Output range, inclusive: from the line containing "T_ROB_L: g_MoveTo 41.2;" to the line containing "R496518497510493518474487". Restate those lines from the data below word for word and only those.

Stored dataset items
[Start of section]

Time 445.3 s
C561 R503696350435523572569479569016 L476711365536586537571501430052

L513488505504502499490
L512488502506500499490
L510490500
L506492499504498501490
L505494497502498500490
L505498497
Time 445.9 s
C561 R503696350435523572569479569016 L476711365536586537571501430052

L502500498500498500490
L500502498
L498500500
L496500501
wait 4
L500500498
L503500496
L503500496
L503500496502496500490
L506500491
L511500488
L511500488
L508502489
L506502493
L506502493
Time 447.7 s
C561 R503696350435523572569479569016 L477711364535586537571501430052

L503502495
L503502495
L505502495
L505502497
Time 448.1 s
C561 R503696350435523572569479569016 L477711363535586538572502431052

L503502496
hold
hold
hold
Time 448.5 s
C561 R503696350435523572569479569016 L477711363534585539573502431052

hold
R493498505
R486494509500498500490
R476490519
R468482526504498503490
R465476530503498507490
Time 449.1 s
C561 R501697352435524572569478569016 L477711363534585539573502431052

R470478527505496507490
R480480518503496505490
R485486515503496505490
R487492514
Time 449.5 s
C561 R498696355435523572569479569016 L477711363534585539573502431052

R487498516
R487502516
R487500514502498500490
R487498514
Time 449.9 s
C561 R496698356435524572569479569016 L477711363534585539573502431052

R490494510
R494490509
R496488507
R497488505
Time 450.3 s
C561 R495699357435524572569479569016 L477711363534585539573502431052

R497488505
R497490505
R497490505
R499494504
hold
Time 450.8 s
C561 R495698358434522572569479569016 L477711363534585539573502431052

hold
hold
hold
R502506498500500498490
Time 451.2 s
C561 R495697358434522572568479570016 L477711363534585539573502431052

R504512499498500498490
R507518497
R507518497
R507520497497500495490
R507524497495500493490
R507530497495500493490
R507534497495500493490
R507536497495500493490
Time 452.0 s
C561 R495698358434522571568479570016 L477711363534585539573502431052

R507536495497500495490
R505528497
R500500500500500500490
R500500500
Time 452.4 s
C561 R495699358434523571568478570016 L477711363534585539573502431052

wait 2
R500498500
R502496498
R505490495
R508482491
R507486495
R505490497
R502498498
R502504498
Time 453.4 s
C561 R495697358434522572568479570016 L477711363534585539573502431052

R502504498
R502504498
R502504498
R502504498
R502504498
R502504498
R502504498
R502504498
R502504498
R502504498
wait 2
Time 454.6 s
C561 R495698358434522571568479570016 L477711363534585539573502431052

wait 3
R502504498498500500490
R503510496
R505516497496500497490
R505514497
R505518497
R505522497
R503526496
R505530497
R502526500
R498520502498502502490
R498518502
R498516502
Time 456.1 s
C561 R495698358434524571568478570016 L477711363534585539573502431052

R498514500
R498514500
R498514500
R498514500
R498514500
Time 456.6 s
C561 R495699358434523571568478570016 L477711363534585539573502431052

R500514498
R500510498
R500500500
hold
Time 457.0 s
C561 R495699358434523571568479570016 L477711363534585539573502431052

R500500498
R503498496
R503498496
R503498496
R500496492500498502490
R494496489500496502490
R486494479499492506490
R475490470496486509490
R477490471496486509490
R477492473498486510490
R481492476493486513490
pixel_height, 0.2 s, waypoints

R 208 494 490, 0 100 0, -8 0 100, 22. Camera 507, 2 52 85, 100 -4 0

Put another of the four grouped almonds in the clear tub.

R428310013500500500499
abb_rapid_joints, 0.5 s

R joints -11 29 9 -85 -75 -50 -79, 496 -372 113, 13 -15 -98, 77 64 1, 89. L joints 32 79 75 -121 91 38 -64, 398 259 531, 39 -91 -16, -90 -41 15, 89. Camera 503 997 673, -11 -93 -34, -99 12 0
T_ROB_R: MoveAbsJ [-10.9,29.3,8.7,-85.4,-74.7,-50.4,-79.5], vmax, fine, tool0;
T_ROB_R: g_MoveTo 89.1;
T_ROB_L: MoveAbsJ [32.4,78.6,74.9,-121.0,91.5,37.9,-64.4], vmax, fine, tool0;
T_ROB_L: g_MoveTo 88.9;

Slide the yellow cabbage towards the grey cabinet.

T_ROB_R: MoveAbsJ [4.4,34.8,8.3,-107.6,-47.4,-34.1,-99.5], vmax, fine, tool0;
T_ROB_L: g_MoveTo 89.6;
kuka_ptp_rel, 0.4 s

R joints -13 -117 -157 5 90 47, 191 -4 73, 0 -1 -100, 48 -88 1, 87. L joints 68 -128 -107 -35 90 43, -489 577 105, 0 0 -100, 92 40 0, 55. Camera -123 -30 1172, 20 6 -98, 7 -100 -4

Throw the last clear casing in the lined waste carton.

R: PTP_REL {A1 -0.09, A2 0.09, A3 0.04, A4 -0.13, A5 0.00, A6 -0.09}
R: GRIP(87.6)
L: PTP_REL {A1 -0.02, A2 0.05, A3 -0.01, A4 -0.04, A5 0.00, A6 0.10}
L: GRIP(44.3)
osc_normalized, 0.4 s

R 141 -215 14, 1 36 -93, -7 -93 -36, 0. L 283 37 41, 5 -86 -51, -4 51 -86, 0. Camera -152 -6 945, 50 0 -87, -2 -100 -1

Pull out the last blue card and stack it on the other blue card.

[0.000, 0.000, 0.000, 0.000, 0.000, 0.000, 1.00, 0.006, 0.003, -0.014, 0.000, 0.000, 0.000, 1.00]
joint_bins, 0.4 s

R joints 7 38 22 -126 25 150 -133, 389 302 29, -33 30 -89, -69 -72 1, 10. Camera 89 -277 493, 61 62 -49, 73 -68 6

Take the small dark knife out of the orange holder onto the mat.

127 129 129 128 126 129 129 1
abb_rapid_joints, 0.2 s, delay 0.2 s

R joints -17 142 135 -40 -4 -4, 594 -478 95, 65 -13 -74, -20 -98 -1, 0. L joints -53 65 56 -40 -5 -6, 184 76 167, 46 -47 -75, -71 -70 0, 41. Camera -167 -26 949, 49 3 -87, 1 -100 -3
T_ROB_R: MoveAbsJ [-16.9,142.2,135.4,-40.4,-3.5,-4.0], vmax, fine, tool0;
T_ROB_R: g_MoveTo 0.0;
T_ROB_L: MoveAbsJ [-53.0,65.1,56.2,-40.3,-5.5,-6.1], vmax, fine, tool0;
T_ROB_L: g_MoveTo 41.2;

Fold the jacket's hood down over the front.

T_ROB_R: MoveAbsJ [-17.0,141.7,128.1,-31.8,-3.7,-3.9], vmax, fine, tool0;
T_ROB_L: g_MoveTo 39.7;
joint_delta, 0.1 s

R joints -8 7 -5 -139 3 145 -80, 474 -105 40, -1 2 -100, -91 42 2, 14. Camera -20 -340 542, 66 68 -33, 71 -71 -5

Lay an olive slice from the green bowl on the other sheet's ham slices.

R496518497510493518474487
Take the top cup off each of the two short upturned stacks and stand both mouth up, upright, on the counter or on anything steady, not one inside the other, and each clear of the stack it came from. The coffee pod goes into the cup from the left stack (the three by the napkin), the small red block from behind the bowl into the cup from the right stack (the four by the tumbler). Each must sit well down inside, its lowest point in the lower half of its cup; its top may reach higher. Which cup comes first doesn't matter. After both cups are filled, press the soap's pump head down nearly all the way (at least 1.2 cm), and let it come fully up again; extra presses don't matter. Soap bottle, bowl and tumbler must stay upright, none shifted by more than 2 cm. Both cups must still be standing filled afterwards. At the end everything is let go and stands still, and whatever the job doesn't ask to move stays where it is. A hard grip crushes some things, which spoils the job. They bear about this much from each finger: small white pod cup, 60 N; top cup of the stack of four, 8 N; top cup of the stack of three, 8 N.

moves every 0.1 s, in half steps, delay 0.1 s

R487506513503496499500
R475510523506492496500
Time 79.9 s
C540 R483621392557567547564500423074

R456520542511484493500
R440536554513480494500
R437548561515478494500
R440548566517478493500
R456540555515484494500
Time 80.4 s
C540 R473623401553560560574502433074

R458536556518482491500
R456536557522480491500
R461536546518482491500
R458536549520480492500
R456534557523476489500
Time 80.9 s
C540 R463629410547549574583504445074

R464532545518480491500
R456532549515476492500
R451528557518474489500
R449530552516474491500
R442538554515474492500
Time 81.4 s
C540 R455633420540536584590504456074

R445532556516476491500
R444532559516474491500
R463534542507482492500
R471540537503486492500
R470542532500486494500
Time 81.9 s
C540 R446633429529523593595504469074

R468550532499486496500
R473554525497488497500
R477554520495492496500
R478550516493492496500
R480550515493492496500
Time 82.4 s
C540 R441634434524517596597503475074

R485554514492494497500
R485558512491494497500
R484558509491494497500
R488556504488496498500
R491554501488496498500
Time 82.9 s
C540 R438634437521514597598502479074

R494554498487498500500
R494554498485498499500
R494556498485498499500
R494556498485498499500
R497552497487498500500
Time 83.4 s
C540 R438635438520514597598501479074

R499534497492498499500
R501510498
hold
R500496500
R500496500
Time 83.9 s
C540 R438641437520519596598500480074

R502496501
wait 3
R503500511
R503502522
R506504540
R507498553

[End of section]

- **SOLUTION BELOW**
T_ROB_L: g_MoveTo 41.2;

Fold the jacket's hood down over the front.

T_ROB_R: MoveAbsJ [-17.0,141.7,128.1,-31.8,-3.7,-3.9], vmax, fine, tool0;
T_ROB_L: g_MoveTo 39.7;
joint_delta, 0.1 s

R joints -8 7 -5 -139 3 145 -80, 474 -105 40, -1 2 -100, -91 42 2, 14. Camera -20 -340 542, 66 68 -33, 71 -71 -5

Lay an olive slice from the green bowl on the other sheet's ham slices.

R496518497510493518474487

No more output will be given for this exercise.